3.1. Mit der Einstellung des Konkurses mangels Aktiven ist das Konkursverfahren beendet und die juristische Person ist im Handelsregister grundsätzlich zu löschen (Art. 159 Abs. 3 und Abs. 5 lit. a HRegV). Gleichwohl besteht sie zu Konkurszwecken weiter und der Konkursbeschlag bleibt bestehen, soweit sich in der Konkursmasse mit Pfandrechten belastete Vermögenswerte befinden. Verlangt ein Pfandgläubiger die Verwertung seines Pfandes, so nimmt das Konkursamt von Amtes wegen die Spezialliquidation nach Art. 230a Abs. 2 SchKG vor. Das Gesetz regelt diese Verwertung nicht eigens, weshalb das summarische Konkursverfahren zur Anwendung kommt (BGE 140 III 462 E. 5.1; 97 III 34 E. 3; Urteil 5A_272/2016 vom 4. August 2016 E. 2.1; LORANDI, Einstellung des Konkurses über juristische Personen mangels Aktiven, AJP 1999 S. 41, 43; GASSER, Die Liquidation nach Art. 230a SchKG, in: Schuldbetreibung und Konkurs im Wandel, 2000, S. 61; VOUILLOZ, La suspension de la faillite faute d'actif, Jusletter 28. Oktober 2019, Rz. 59, 69).

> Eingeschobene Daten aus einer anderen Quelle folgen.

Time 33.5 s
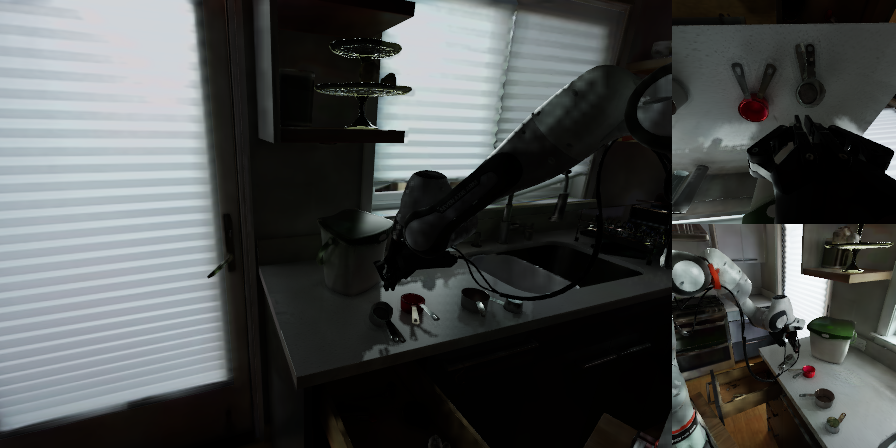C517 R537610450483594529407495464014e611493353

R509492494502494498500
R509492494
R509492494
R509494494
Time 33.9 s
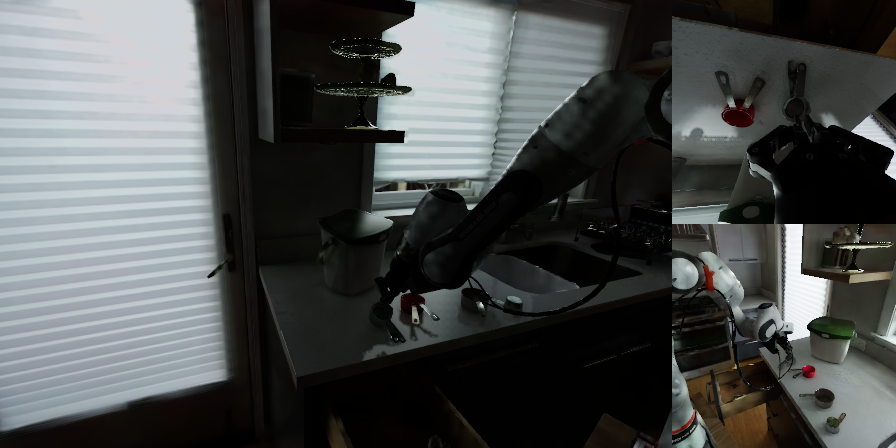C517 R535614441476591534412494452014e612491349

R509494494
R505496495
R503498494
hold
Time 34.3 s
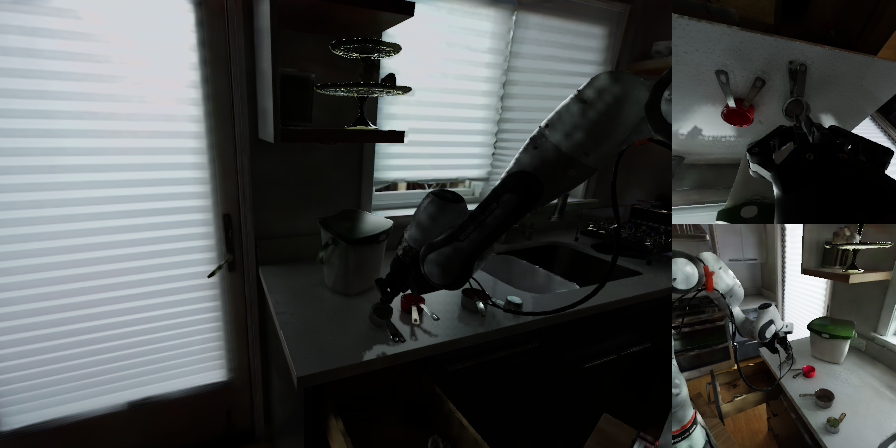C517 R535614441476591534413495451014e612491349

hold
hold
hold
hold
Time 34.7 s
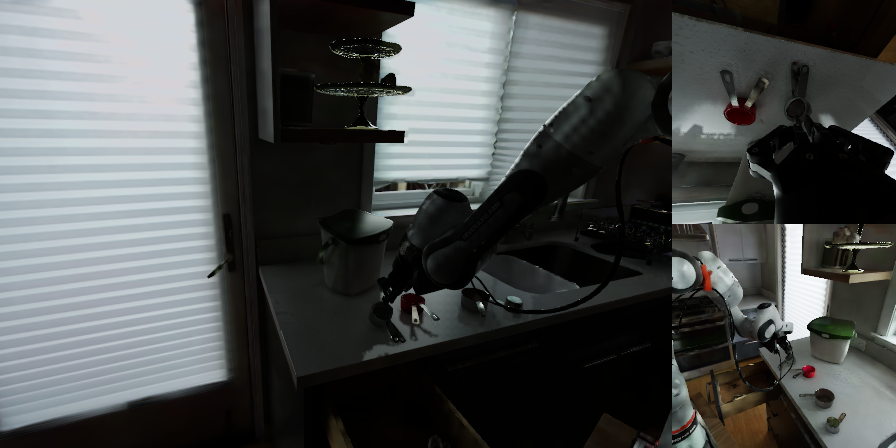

3.2. Vorab wirft die Beschwerdeführerin der Vorinstanz vor, den Sachverhalt unvollständig festgehalten zu haben. Tatsächlich geht aus dem angefochtenen Entscheid nicht hervor, dass der Konkurs über die B.________ AG in Liquidation zuvor mangels Aktiven eingestellt worden sei, wie die Beschwerdeführerin schildert. Allerdings gelten Tatsachen, die im Handelsregister eingetragen sind, als allgemein bekannte (notorische) Tatsachen (BGE 143 IV 380 E. 1.1.1; 138 II 557 E. 6.2; Urteil 5A_168/2018 vom 17. Januar 2019 E. 2.4), und dem zentralen Firmenindex des Eidgenössischen Amtes für das Handelsregister sowie dem Schweizerischen Handelsamtsblatt (SHAB) lässt sich entnehmen, dass der Einzelrichter des Bezirksgerichts Luzern mit Entscheid vom 6. Juni 2017 das Konkursverfahren mangels Aktiven eingestellt hat. Entscheidend ist im konkreten Fall zudem, dass das Konkursamt nunmehr die Spezialliquidation einer Liegenschaft nach Art. 230a Abs. 2 SchKG durchführt, was sich auch dem Kollokationsplan entnehmen lässt.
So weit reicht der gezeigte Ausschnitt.